Оглянулась на костер. Он уже подустал и едва горел.
Взяла Оля вилы, потормошила его. Вместе с дымом в небо искры полетели. Вроде ожило немного пламя.
Вернулась к Федору.
Ну что с ним делать? Оставлять тут, а самой бежать, как Оксана? Нет. Некуда ей бежать, да и незачем. Это ее дом, ее хозяйство, ее сад, ее трава. Никуда она отсюда не побежит.
Наклонилась она поближе к лицу Федору, и ударил ей в нос ненавистный рыбий запах. Покачала Оля головой. Потом снова взялась двумя руками за шиворот Федорова пиджака и к костру его потащила. Дотащила, попробовала приподнять, чтобы сверху на пламя положить, но сил не хватило. Опустила тело мужа рядом. А поразмыслив несколько минут, снова вилы в руки и переложила весь костер по частям на Федора. Добавила несколько сосновых поленьев, да и всю еще не соженную рыбу туда бросила. Костер большой, и не видно под ним Федора. Словно и не было его.

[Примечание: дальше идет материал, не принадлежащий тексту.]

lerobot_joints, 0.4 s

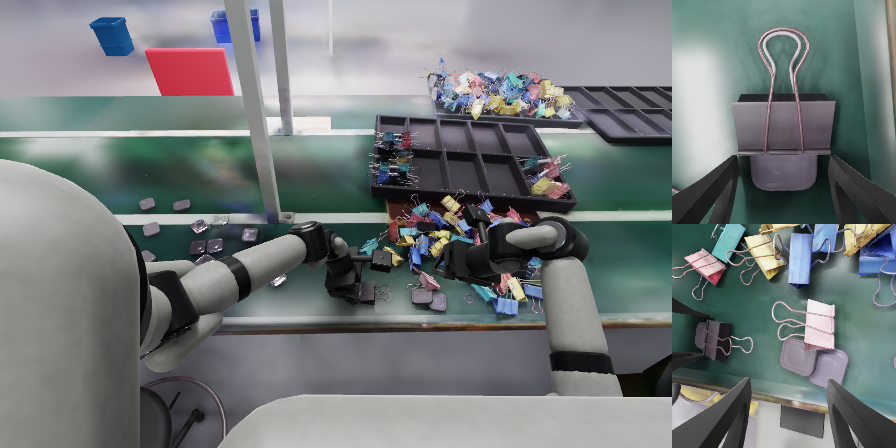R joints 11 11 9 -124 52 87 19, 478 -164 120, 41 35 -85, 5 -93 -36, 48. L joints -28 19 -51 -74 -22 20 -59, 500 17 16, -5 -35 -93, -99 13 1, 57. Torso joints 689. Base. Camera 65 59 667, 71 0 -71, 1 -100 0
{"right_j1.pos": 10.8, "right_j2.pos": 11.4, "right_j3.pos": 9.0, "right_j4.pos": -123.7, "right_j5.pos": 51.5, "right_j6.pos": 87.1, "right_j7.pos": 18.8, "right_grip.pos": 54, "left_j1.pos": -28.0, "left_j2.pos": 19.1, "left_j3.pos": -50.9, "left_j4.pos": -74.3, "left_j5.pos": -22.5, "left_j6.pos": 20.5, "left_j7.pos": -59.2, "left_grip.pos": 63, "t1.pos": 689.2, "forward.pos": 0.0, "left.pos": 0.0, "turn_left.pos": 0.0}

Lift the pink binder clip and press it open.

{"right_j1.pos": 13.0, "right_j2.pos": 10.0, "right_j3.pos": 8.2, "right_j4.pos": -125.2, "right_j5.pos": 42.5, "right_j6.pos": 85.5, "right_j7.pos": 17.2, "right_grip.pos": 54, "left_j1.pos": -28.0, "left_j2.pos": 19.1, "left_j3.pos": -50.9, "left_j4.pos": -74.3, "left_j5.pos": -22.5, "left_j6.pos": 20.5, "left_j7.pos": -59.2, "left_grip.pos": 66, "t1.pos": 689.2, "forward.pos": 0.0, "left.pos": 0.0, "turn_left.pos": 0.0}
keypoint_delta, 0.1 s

Вернулась Оля в хату. Заварила чаю. Снова у окна за столом сидела. Потом взгляд ее на часы упал – почти одиннадцать.
Мысли как-то сами собой вернулись к ее мужу. И думала она о нем с сожалением, как будто он где-то далеко был, а не во дворе под костром.

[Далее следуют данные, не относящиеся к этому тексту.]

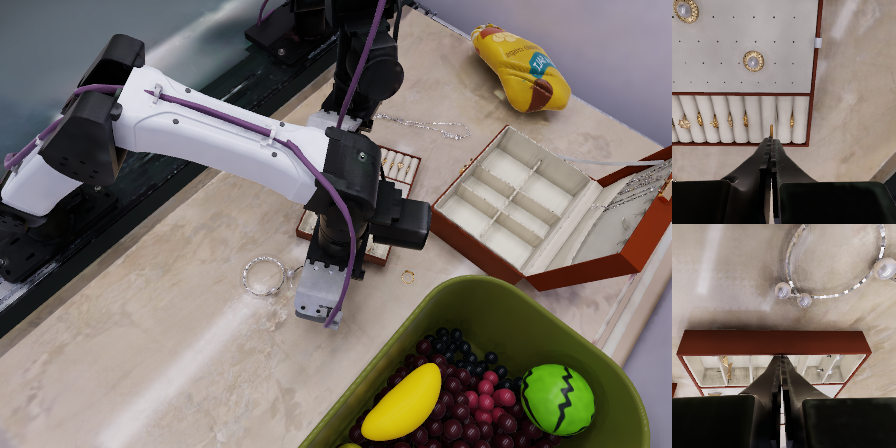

Ночью она взяла лопату и пошла в сад. Выкопала не принявшийся два года назад саженец абрикоса и стала на его месте яму копать. Часа полтора возилась. В перерывах к костру ходила, то дровами, то листьями из другой кучи его подкармливала.
Когда рассвет наступил, подошла Оля к кострищу. Перегорело все хорошо, и дрова, и листья. И от Федора остались только черные мощи. Она вилами мощи зацепила, подтянула – легко пошли. Так по земле оттащила она мощи в сад, в яму бросила и землей засыпала. А потом, чтоб место не пустовало, снова воткнула туда засохший абрикос.
Зимовала Оля спокойно и сыто. И еды ей хватало, и корове кормов. Так они и пережидали зиму вдвоем с коровой.
А весной, когда все в рост пошло и трава зазеленела, выбравшись из-под снега, ожил абрикосовый саженец. Ожил и к солнцу потянулся свежими веточками.
Удивилась этому Оля. Сначала хотела срубить его, а потом рукой махнула. Пускай растет!